Getting Started with Your First Bruin Pipeline: Chess Data to DuckDB
In this guide, you'll learn how to create a simple pipeline that ingests chess data and stores it in DuckDB using Bruin.
Prerequisites
Before you start, make sure you have the Bruin CLI installed. Get instructions.
Step 1: Initialize Your Pipeline Project
Run the bruin init chess
command to set up your Bruin project using the chess
template. This template brings in the necessary project structure and configuration files for a pipeline specific to chess data.
bruin init chess
After running the command you will see the following folder appear on your project :
chess/
├─ assets/
│ ├─ chess_games.asset.yml
│ ├─ chess_profiles.asset.yml
│ ├─ player_summary.sql
│
├─ .bruin.yml
├─ pipeline.yml
├─ .gitignore
└─ README.md
Step 2: Edit Your .bruin.yml
file
After initializing your project with bruin init
, edit the .bruin.yml
file to configure your environments and connections. This file specifies the default environment settings and connections your pipeline will use.

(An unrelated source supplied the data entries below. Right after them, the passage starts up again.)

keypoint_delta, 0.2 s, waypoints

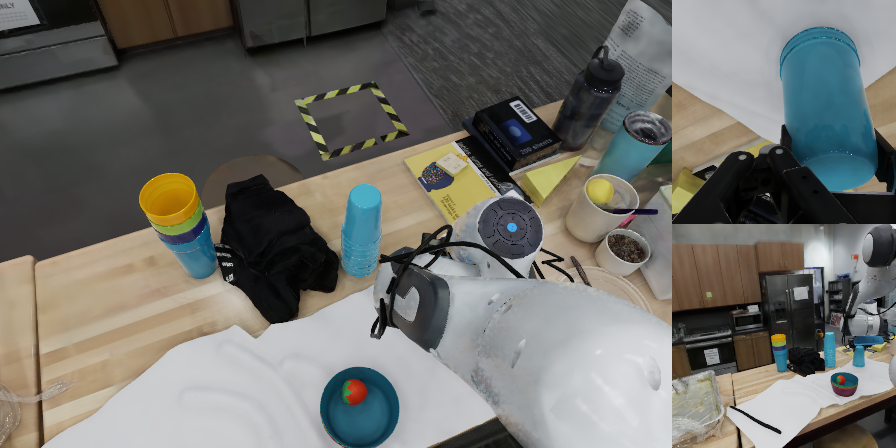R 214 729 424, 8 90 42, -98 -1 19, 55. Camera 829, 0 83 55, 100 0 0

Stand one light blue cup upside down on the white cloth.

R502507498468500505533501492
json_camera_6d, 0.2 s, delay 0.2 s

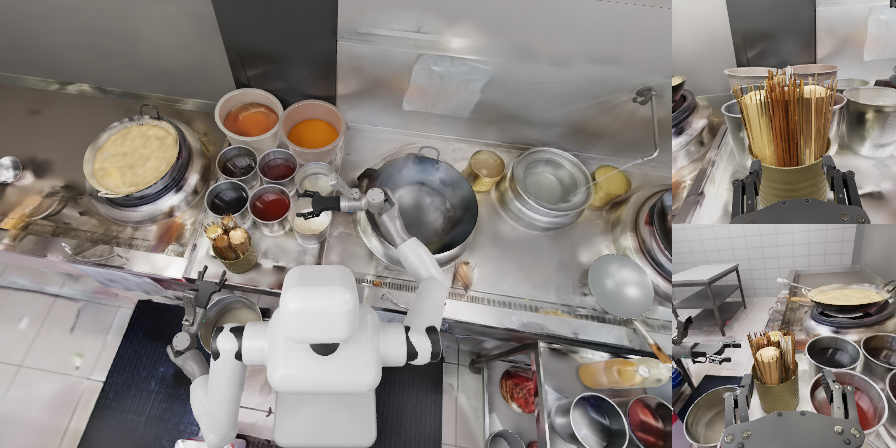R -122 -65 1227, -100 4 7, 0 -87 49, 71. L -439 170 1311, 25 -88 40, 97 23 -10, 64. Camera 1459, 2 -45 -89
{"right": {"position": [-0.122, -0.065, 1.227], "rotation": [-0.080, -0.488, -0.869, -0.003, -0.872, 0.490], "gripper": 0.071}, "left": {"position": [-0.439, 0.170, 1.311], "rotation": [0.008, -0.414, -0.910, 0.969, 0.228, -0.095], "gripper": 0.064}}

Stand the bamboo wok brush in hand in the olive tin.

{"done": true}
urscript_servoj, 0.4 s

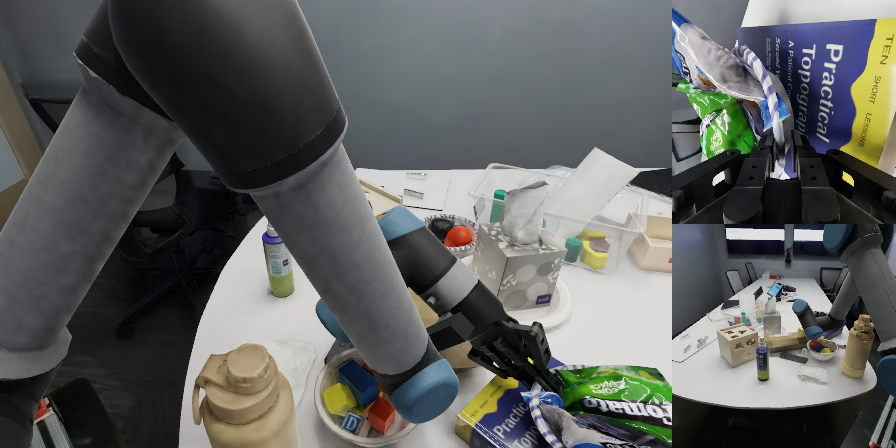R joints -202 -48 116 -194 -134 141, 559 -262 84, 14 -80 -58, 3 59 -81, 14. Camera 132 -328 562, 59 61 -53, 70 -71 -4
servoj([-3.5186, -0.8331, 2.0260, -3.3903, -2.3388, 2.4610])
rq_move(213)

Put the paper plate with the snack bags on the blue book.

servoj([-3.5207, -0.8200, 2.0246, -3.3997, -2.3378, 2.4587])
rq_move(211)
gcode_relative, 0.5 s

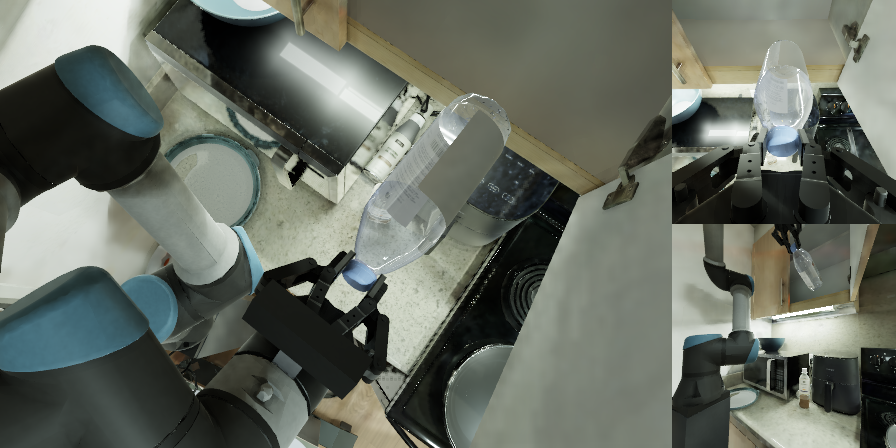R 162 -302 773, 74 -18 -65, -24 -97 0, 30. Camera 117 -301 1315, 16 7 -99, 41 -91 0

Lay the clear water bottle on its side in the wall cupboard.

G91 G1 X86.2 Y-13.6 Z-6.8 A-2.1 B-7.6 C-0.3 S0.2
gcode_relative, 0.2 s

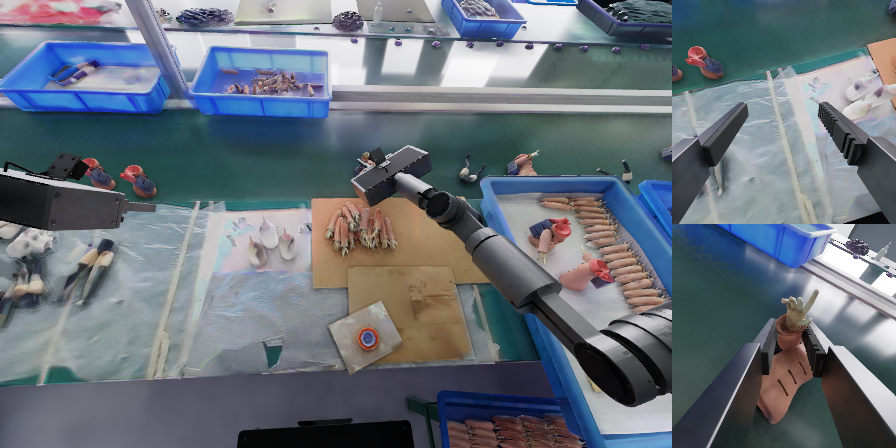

Add or modify the .bruin.yml
file as follows:
default_environment: default
environments:
default:
connections:
duckdb:
- name: "duckdb-default"
path: "duckdb.db"
chess:
- name: "chess-default"
players:
- "MagnusCarlsen"
- "Hikaru"
Step 3: Take a look at your assets
Since we initialized our project with the chess template
, the necessary assets are already included in the assets folder, pre-configured for chess data ingestion. Open this file to take a look at your assets, you should see :
chess_games.asset.yml
: Ingests chess game data from the source connection into DuckDB.chess_profiles.asset.yml
: Ingests player profile data from the source connection into DuckDB.player_summary.sql
: A SQL asset that creates a summary table of player statistics, aggregating game results, wins, and win rates for each player based on the ingested data.
INFO
What is an Asset?
An asset in Bruin is a configuration that details specific data processing tasks, such as ingestion, transformation. Learn more about Bruin assets.
Step 4: Check Your pipeline.yml
file
Just like in Step 3, the pipeline.yml file also comes pre-configured for our task, and it follows this structure:
Example pipeline.yml
:
name: chess_duckdb
default_connections:
duckdb: "duckdb_default"
chess: "chess_connection"
INFO
What is a Pipeline?
A pipeline is a group of assets that are executed together in the right order. Learn more about Bruin Pipelines.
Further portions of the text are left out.